“That’s right,” she said reaching for two non-matching bowls to put the finally-ready paella in. “We haven’t talked about music yet.”
She dished the mixture of yellow and green and red into the bowls and brought them to the little table by the window. “What kind of music do you like?”
I took a bigger than necessary bite of chicken and rice in order to buy time before responding to her question. When I couldn’t chew the paprika and saffron-coated morsel any longer, I swallowed, looked up, and attempted to own the only answer I had come up with.
“I don’t know.”
“You don’t know?” as if on cue. Mine was obviously not a satisfactory response.
“Well,” I said, dragging out the one syllable word and resisting the urge to fill my mouth to the brim with seasoned shrimp. “I like what’s playing now.” I hated how agreeable this sounded so I added, “I also like the Beatles.” The Beatles are like Girl Scout cookies; everybody likes them. Not to mention the fact that liking the Beatles now would imply a second coming of sorts, like I’ve been on quite the musical Tour De France, and I’m back around for yet another loop.
“What’s your favorite Beatles song?” she asks. I hate this question too. I consider my options. Nothing too sappy or pop-y or drug-y.
“Across the Universe,” I say but then I realize that it’s Rufus Wainwright’s version of that song that I really like, much more so than when the Beatles sing it. Does that even count? But I don’t want to say Rufus Wainwright because I only know like six songs of his, and I’m pretty sure that wouldn’t really constitute me as a fan since I haven’t sought out his “older stuff.” Or are the songs I like his “older stuff”?
I ask her about her taste in music, trying to sling the blinding gleam of the spotlight onto her. As the immanent sweat from my time in the interrogation chair subsides, she runs off a list of performer names, some I’ve heard and some I have not.
I don’t know what exactly it is, but I hate these music questions. I feel like I’m being judged no matter what I say, like the Jeopardy music is playing in the background and there is no question for this answer. It’s like a freakin’ online quiz: what kind of music are you? What liking this artist says about you. Genre preferences as connected to personality traits and intelligent quotients. If you chose mostly a’s, you are the dumbest person on the planet.
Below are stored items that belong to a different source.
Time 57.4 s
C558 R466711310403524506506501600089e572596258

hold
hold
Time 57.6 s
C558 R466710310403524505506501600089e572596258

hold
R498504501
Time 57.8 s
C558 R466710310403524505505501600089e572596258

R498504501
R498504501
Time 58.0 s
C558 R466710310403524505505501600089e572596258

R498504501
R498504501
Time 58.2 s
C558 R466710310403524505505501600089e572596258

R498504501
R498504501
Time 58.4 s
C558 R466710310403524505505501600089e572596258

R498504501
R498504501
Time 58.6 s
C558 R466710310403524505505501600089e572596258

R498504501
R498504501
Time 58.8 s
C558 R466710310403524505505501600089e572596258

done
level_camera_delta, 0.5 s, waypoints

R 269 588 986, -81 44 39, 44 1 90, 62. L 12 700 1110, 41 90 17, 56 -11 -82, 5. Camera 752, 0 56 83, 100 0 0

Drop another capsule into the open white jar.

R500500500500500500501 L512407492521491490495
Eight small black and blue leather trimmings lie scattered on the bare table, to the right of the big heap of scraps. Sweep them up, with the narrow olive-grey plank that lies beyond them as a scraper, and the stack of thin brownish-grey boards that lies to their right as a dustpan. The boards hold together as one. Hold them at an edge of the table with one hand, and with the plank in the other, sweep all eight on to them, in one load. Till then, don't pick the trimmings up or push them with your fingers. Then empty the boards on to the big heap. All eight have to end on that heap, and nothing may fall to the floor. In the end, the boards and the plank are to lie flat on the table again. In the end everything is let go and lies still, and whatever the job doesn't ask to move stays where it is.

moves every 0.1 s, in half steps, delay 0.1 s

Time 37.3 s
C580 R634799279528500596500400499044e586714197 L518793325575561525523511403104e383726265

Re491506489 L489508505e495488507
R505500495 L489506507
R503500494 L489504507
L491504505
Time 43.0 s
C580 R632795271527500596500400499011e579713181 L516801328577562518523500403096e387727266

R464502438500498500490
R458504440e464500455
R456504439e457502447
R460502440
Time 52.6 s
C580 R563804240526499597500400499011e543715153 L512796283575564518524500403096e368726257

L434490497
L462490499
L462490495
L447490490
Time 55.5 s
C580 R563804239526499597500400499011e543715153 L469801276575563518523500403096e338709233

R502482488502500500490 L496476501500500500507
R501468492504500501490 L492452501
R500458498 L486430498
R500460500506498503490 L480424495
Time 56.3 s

If you chose mostly b’s, you live in an unrealistic universe and have your head permanently stuck in the clouds and cannot be trusted to uphold common responsibilities due to your perceived flightiness. If you chose mostly c’s, you are an inauthentic faker and you don’t deserve happiness and will never find love. I don’t see me proudly posting any of these results on my Facebook page for extended judgments.
I don’t want her to think I’m too mainstream, but I can’t say something obscure because I don’t really know anything obscure, and I don’t want to get caught up in a lie, like in sixth grade when some popular kids engineered this coolness barometer of asking not-so-popular kids, such as myself, if we’d heard of the band Crash. If we admitted we hadn’t, they would deem us lame and totally uncool and relentlessly tease us. If we said we had heard of the band, they would catch us- hook, line, and sinker- and mock us for saying we knew a band that didn’t really exist that they had made up all along.
I don’t want to pick something too sweet or too cynical or too weird or too loud or too stoner-ish, Nothing that means something, even if I don’t know what it means. I don’t want to subscribe to the wrong thing. Why is everyone so goddamn into music anyway?
I can’t wait until we talk about something else, something I know. Like chocolate.